Step 4 – Narrow down date range in which the out of balance originated

If the cause of the Out of Balance is in the current year, finding the reason for it is simply a matter of finding the day the out of balance occurred. This can be achieved by continually customising the Debtors Reconciliation Summary report as of a sequence of dates that allows you to systematically hone in on the problematic day. A popular method is to run the report 'backwards' from the current date, quarter by quarter, month by month, week by week, and eventually day by day until the exact date is known.

Once the date is known, each transaction posted to the debtors control account for that day can be examined and checked by using the Account tab in the Find Transactions window, or the Nominal tab of the Transaction Journal window. Do any of the transactions match the scenarios talked about in the earlier sections of this support note?

 

What if the out of balance is present at the start of the Current Financial Year ?
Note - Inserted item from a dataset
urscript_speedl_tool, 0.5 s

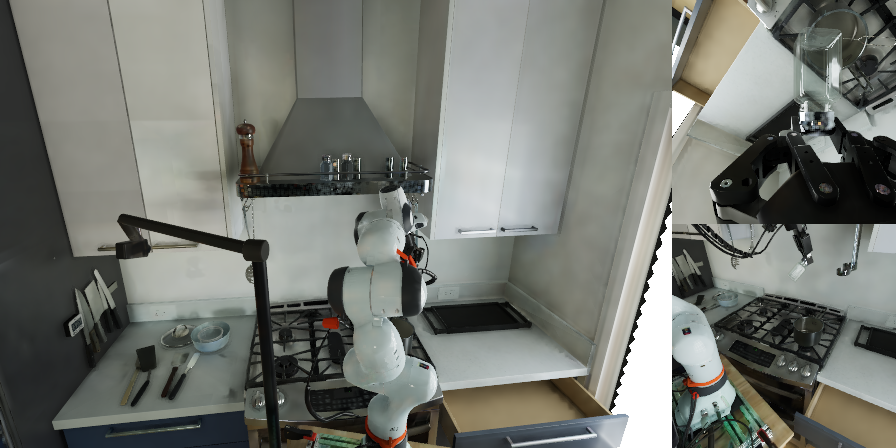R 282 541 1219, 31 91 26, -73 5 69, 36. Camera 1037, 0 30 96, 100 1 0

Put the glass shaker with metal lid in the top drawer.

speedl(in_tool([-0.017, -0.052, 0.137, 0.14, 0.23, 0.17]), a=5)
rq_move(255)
If the out of balance is present on the first day of the current financial year, then the cause of the imbalance was already present from an earlier financial year. If the transaction in question was from a previous financial year, it may not be practical to identify and resolve the problem from that year. An alternative may be to enter an adjusting general journal.

If you wish to record a journal to correct your imbalance, go to the Accounts menu and select Record Journal Entry.
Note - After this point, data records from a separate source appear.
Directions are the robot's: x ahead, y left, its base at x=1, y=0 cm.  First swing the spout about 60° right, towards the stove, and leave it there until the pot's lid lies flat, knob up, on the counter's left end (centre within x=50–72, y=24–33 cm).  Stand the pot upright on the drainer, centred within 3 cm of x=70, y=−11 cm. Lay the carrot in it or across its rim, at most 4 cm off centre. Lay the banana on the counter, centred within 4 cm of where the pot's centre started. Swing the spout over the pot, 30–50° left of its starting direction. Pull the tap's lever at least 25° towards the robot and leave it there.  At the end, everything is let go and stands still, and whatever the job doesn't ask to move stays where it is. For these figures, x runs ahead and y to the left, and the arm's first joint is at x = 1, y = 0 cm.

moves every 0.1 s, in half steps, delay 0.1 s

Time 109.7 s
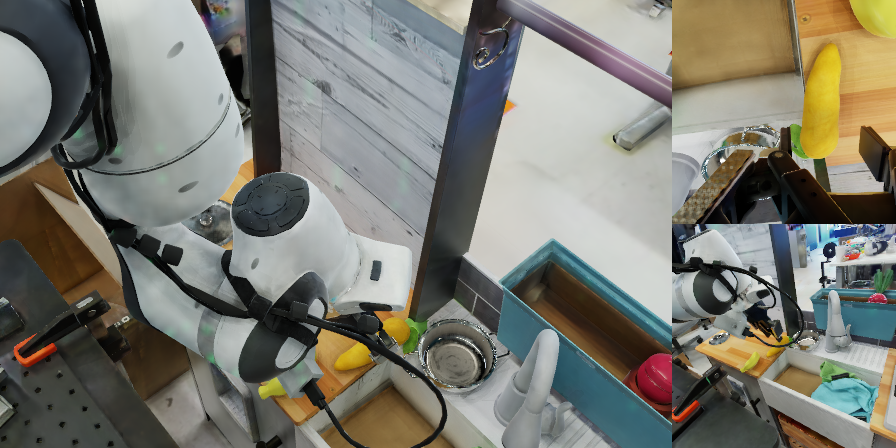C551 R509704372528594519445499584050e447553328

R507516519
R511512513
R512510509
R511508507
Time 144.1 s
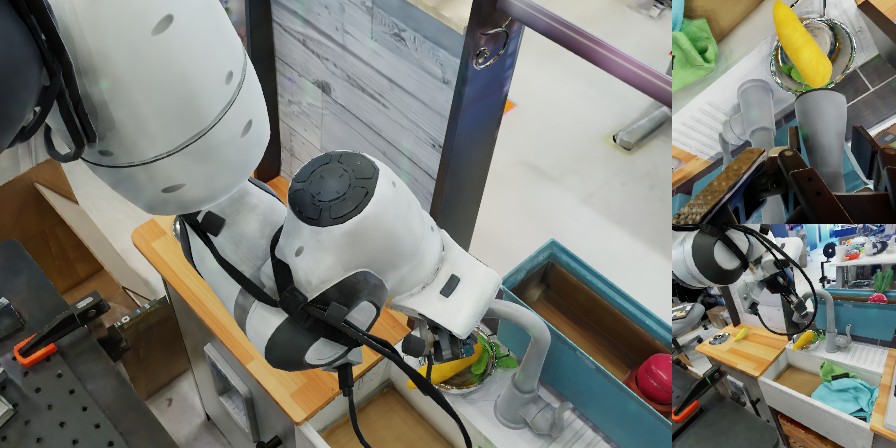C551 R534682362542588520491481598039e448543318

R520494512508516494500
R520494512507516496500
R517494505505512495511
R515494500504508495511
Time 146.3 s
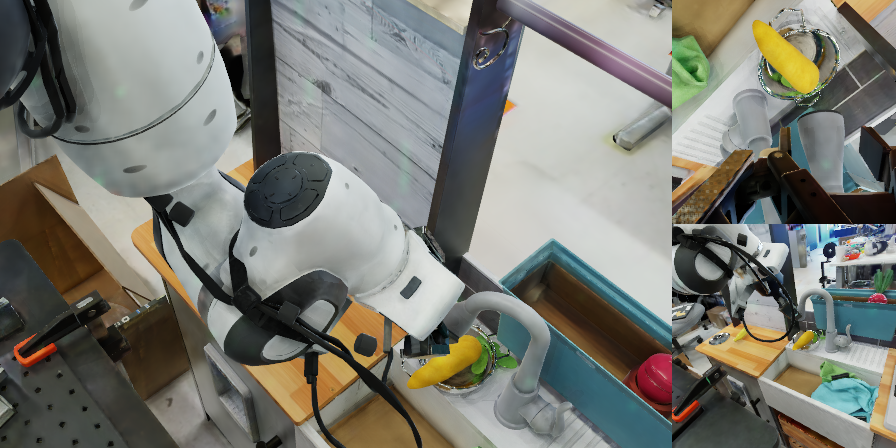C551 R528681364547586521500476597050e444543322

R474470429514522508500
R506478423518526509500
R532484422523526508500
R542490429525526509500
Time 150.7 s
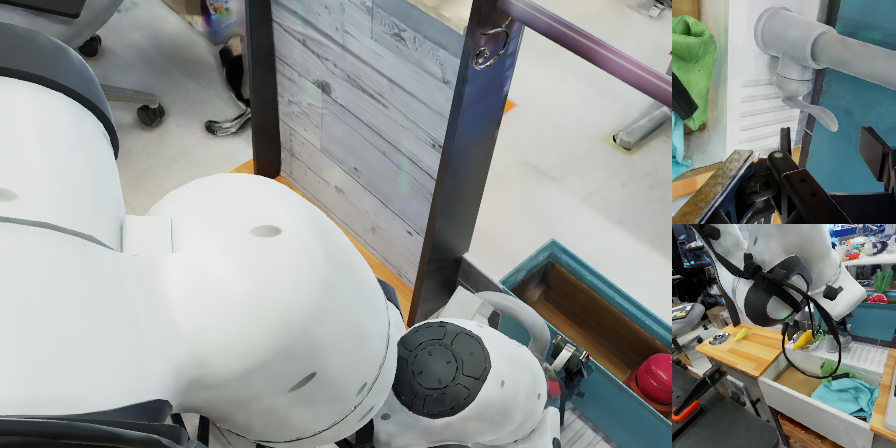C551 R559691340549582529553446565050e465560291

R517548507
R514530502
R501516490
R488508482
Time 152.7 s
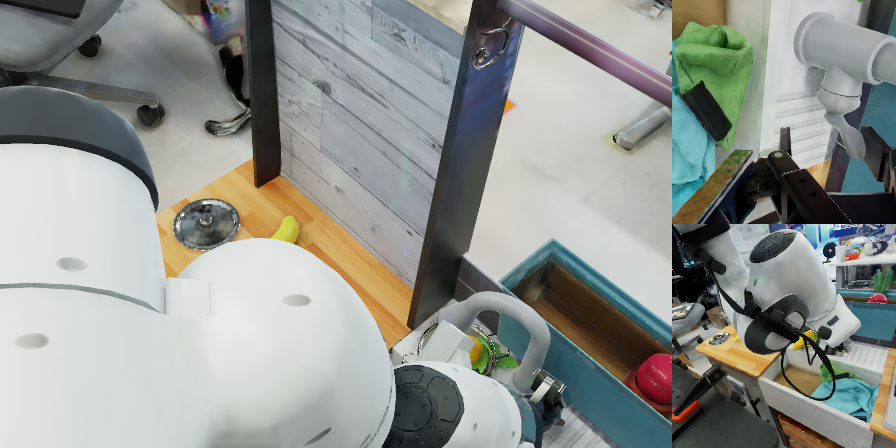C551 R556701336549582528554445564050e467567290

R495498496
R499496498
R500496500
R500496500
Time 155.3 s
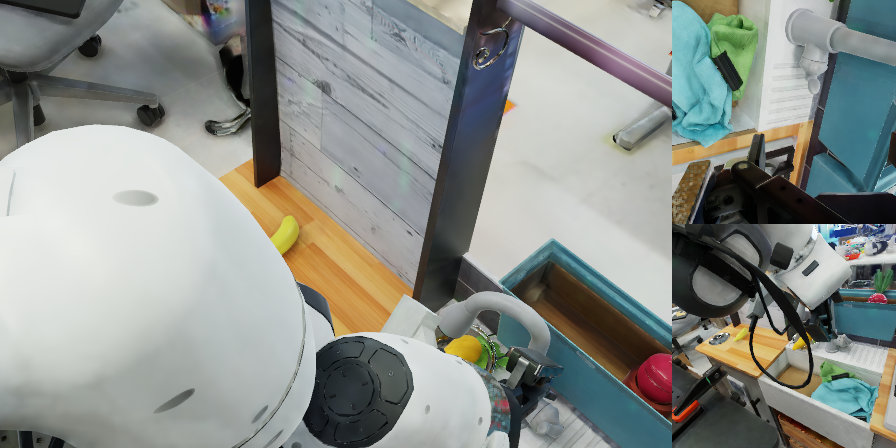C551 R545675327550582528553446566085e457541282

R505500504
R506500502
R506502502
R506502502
Date the journal at the first day of the current financial year. Every journal must have a debit and a credit and therefore will affect two accounts. Obviously, in this case, one account will be the Trade Debtors account. The question is, which account should the other side of the transaction be posted to?

There are several options:

  • You can restore the back up from the year in question and determine which account was used in the original problematic transaction, if you can find it, and use that account again.
  • You can post the transaction to an 8-xxxx ‘Other Income’ or 9-xxxx ‘Other Expense’ account. This way they are grouped differently on your profit and loss.
  • You could create a new ‘Debtors Adjustment’ account and allocate the transaction to it. This can be a good idea if you don't know where to allocate the amount to since it will keep the amount visible for you or your accountant in order to re-allocate later, if need be.


IMPORTANT NOTES

You should consult with your accountant or accounting professional prior to performing any such adjustment. The transaction may affect a VAT return from a previous period. It will also affect other reports including your profit and loss.
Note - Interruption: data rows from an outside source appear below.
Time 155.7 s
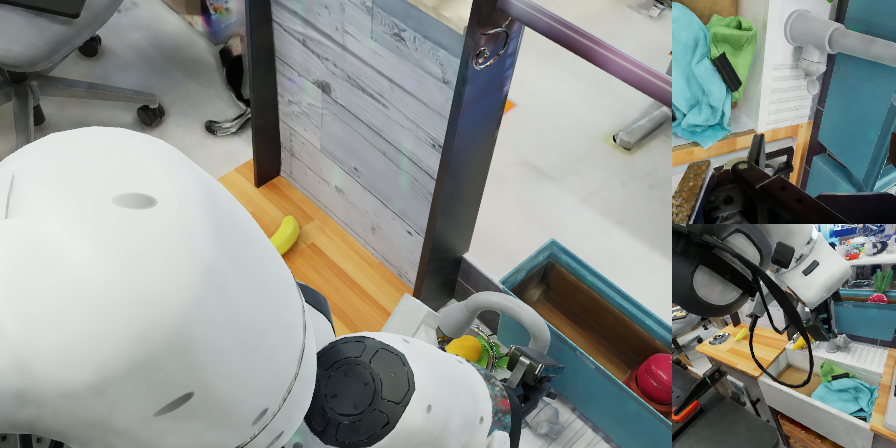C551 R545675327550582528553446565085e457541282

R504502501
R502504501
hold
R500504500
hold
If you are unable to consult with your accounting professional at the time, the use of a 'Debtors Adjustment' account may be the best option. This way, the amount can be journaled out of the suspense account at a later time.

In all cases, it is important to enter a meaningful explanation in the memo field of the correcting journal so that the purpose of the transaction can be clearly understood in the future.

 

 

Disclaimer: This information is of a generic nature. For specific advice regarding your particular circumstances please seek assistance from your accountant, HMRC, or your IT administrator as appropriate.